After demolishing the 200 and 100 metre world records, Usain Bolt was quoted as saying "I woke around 11am and decided to watch some TV and had some nuggets". He was lying. Earlier this year, FHM actually met with the man known as 'the Lightning Bolt', where he exclusively revealed his rigorous training technique.
1/ Nutrition
Depressingly, Bolt maintains his 6ft 4in, 13st 8lb pound frame in peak condition with a relatively effortless diet. And remarkably, he doesn’t ‘do’ supplements: “I take vitamin C, but that’s it,” he says. Instead, Bolt opts for a high-energy diet to maintain his engine, gauging each of his six meals at 60% protein, 30% carbs and 10% fats. What’s more, sprinters need to consume one gram of protein per pound of bodyweight.
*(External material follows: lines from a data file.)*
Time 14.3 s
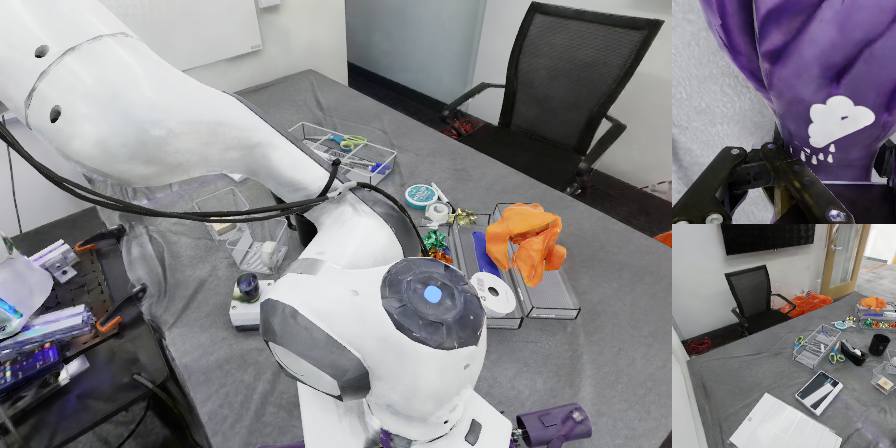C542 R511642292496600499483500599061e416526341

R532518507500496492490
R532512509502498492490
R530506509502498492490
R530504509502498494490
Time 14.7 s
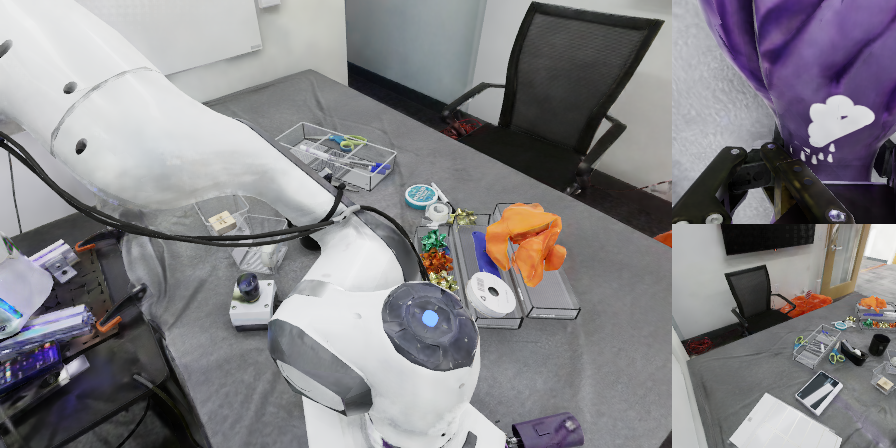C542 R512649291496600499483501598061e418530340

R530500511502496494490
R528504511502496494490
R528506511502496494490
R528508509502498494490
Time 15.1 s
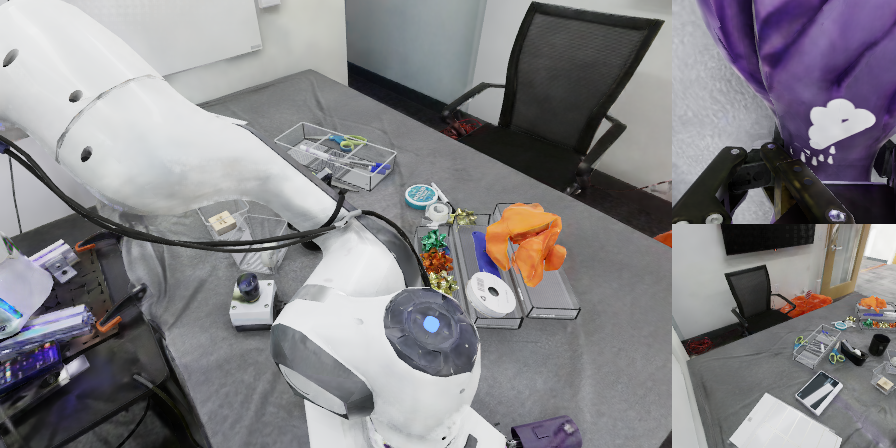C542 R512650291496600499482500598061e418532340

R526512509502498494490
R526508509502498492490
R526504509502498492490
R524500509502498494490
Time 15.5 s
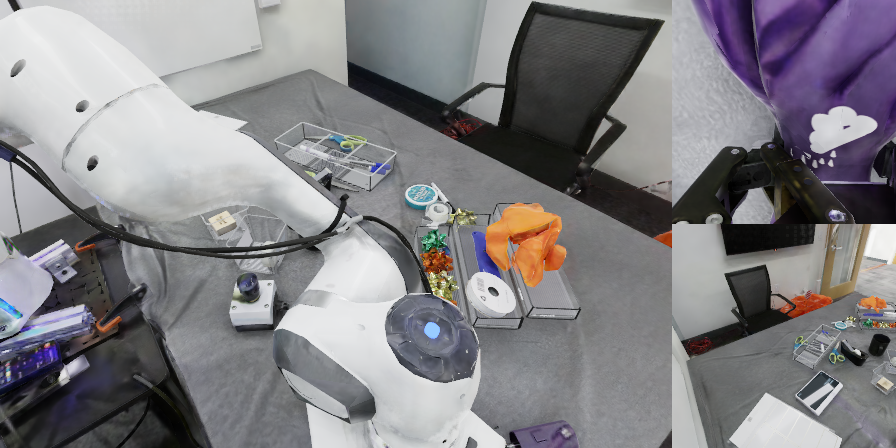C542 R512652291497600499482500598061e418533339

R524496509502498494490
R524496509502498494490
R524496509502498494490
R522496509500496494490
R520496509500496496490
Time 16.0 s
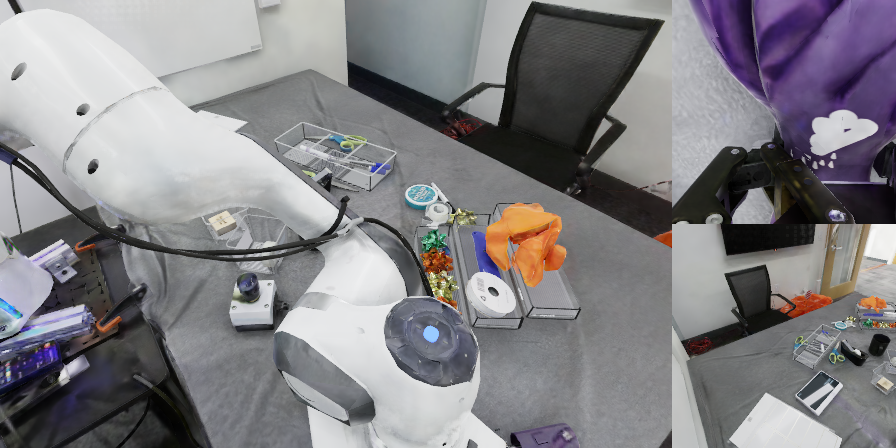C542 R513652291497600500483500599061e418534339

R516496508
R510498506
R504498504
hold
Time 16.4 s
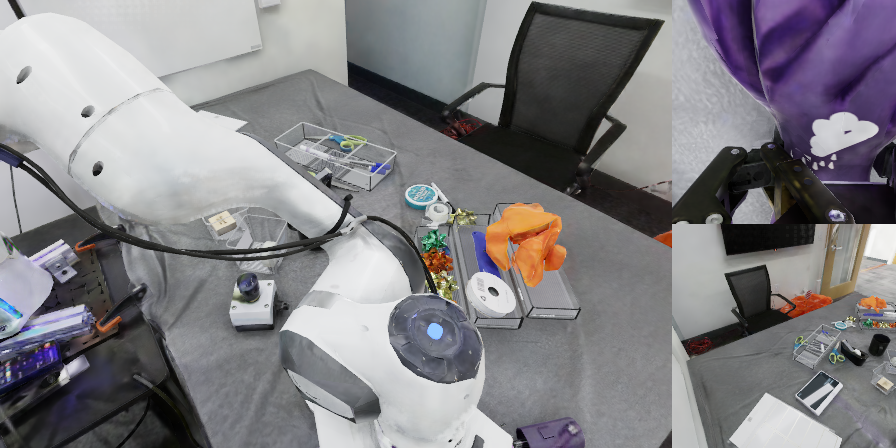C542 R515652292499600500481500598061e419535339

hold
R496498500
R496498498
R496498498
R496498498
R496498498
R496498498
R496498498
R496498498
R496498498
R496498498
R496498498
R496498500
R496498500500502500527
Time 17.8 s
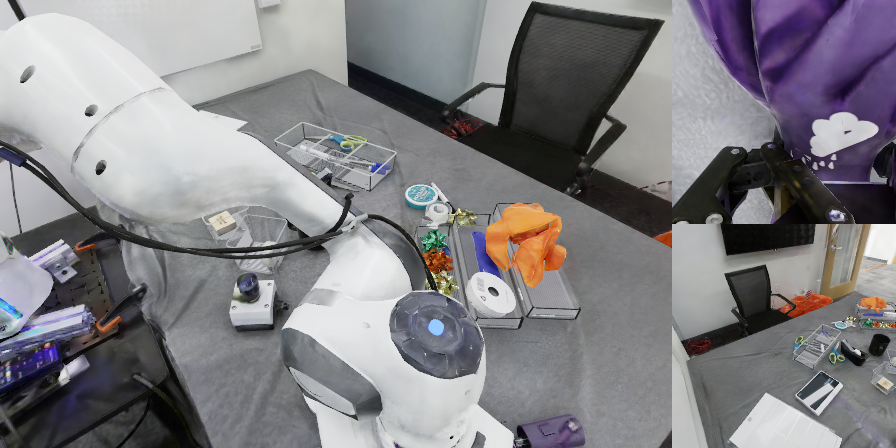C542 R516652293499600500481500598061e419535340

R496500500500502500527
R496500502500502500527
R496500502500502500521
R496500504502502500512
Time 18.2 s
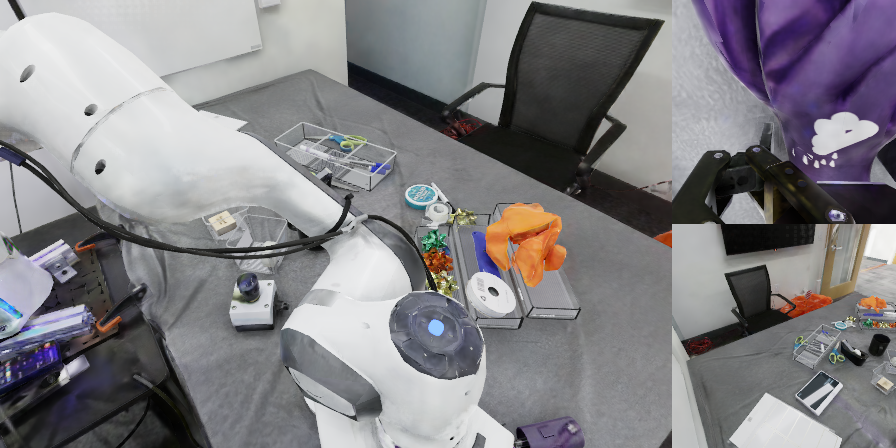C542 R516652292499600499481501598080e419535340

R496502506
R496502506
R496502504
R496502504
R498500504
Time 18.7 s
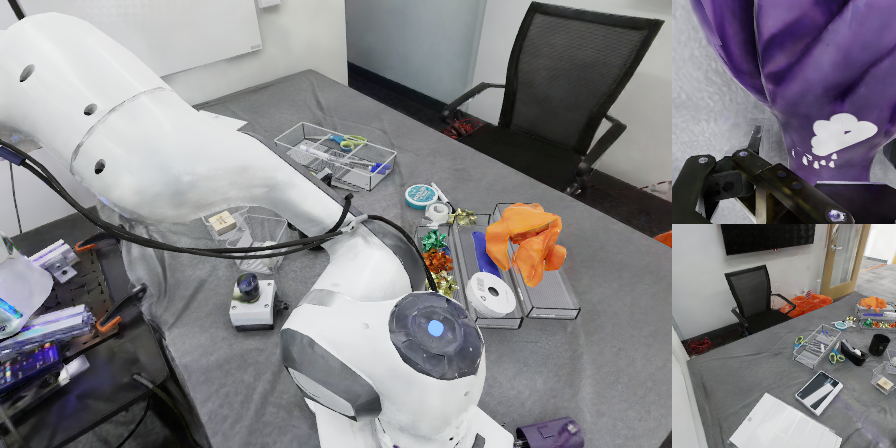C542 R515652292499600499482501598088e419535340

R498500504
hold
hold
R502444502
Which means a 14-stone man needs to down 196 grams of muscle-building flesh. Or almost eight chicken fillets per day to move at peak speed.
8am - breakfast
Jamaican dumplings or ‘Johnny cakes’ consist of flour, water, butter and milk. They have modest nutritional worth, so Bolt also devours yams, which provide an enormous source of energy-transporting carbs, digestion-aiding fibre and vitamins C and A.
1pm - lunch
Bolt believes in hitting all his nutritional bases. Lunch should consist of blood sugar-lowering brown rice, immune system-boosting wholemeal bread and fat-eating protein such as tuna. Jamaican favourite, snapper fish, is also ideal.
7pm - dinner
Bolt opts for even more energy-producing brown rice, supplemented with muscle-boosting chicken, pork or beef. Yet the world record holder is also famous for his love of junk food – he scoffed a McDonald’s to celebrate setting his most recent world record.
Hydration
For training in tropical temperatures, the rule for water is simple: keep drinking it. In typically relaxed style, Bolt says, “It depends how much I want.” But then, his favourite drink is Guinness with Red Bull.